Panoptic Mapping Data

This page contains the accompanying data for the Panoptic Mapping project. The code to run the data and build panoptic maps will be released at https://github.com/ethz-asl/panoptic_mapping. The paper preprint is available on ArXiv:

Schmid, Lukas, et al. “Panoptic Multi-TSDFs: a Flexible Representation for Online Multi-resolution Volumetric Mapping and Long-term Dynamic Scene Consistency.” arXiv preprint arXiv:2109.10165 (2021).

The Flat Dataset

The flat dataset consists of synthetic images, rendered using Unreal Engine 4, of two trajectories in an indoor environment that was subject to change. Structural ground truth point clouds and panoptic annotations are included.

Run 1 Run 2 Changes

Data Layout

The following files are included (# short description). Additional processing and data-to-ROS players are available on github.

Data:

  • run<RunNo>
    • <FrameNo>_color.png # Color image of the sequence.
    • <FrameNo>_depth.tiff # Depth image of the sequence [m].
    • <FrameNo>_segmentation.png # Ground truth panoptic labels, each pixel contains a label ID.
    • <FrameNo>_predicted.png # Detectron2 predicted panoptic labels, each pixel contains a label ID.
    • <FrameNo>_labels.json # Dictionary of accompanying information for each Detectron2 prediction.
    • <FrameNo>_pose.txt # Pose of the sensor in Odom frame.
    • timestamps.csv # Timestamps of each frame as recorded in the simulation.

Ground Truth:

  • flat_<RunNo>_gt_10000.ply # Structural ground truth pointcloud.

Utility Files:

  • groundtruth_labels.csv # Labels of the panoptic ground truth IDs (use with the mapper).
  • detectron_labels.csv # Labels of the panoptic detectron IDs (use with the mapper).
  • changes.txt # Explanations of the changed objects with their ground truth label names.
  • intrinsics.txt # Camera intrinsics of the images [pixels].

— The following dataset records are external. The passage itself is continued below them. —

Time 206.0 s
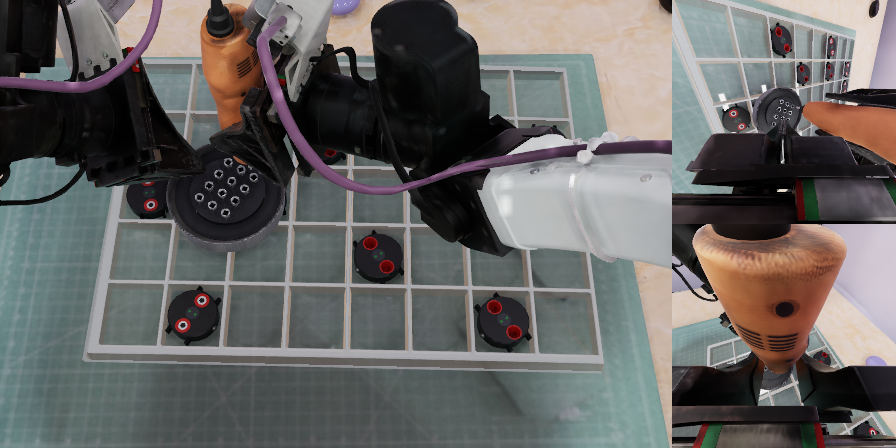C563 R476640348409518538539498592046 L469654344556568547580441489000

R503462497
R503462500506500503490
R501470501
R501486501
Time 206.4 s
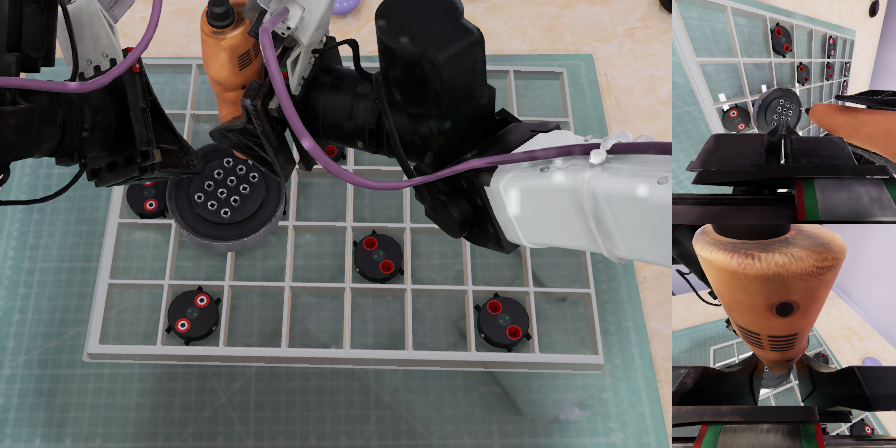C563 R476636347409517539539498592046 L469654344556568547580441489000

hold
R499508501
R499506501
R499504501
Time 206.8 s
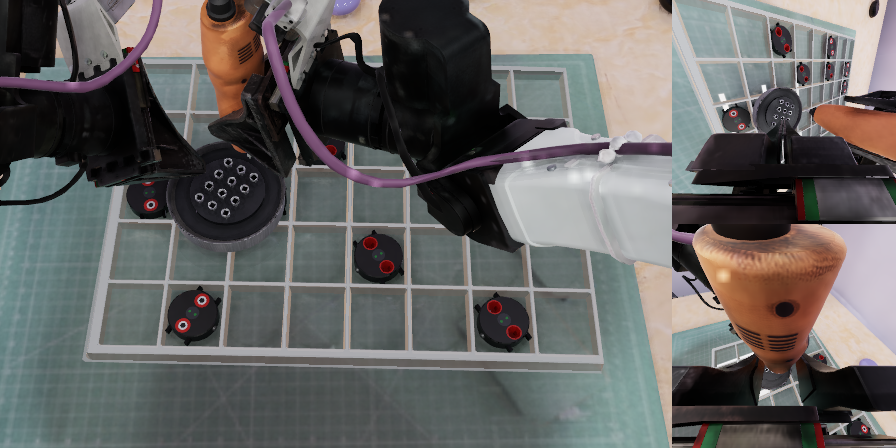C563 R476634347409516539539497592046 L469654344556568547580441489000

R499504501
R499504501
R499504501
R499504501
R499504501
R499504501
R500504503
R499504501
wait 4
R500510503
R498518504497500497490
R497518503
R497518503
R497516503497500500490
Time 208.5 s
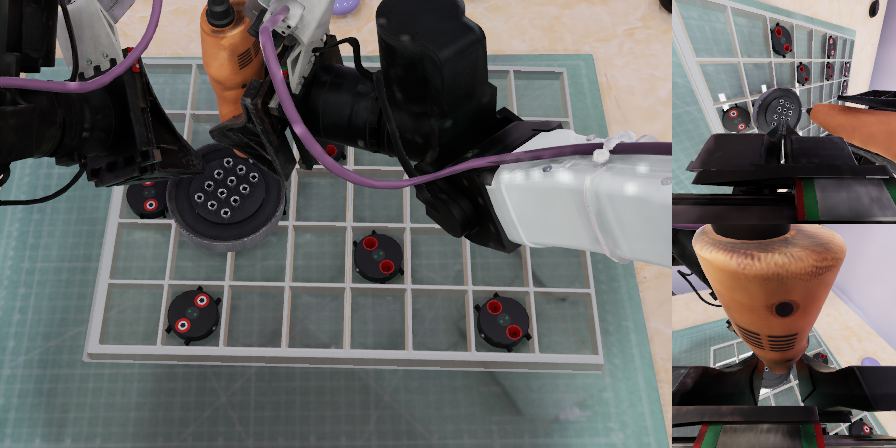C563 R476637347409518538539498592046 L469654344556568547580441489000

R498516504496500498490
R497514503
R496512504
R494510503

Log Files (You can safely ignore these)

  • airsim.yaml # Configuration of the simulator used to create the data.
  • infrared_corrections.csv # Infrared corrections when running the simulator.
  • waypoints<RunNo>.yaml # Way points traveled to when generating the data.

RIO demo data

To run the mapper on real data, two sequences of the RIO dataset [1] were evaluated.

[1] Wald, Johanna, et al. “RIO: 3D object instance re-localization in changing indoor environments.” Proceedings of the IEEE/CVF International Conference on Computer Vision. 2019.

Additional files required to run the experiments will later be provided here.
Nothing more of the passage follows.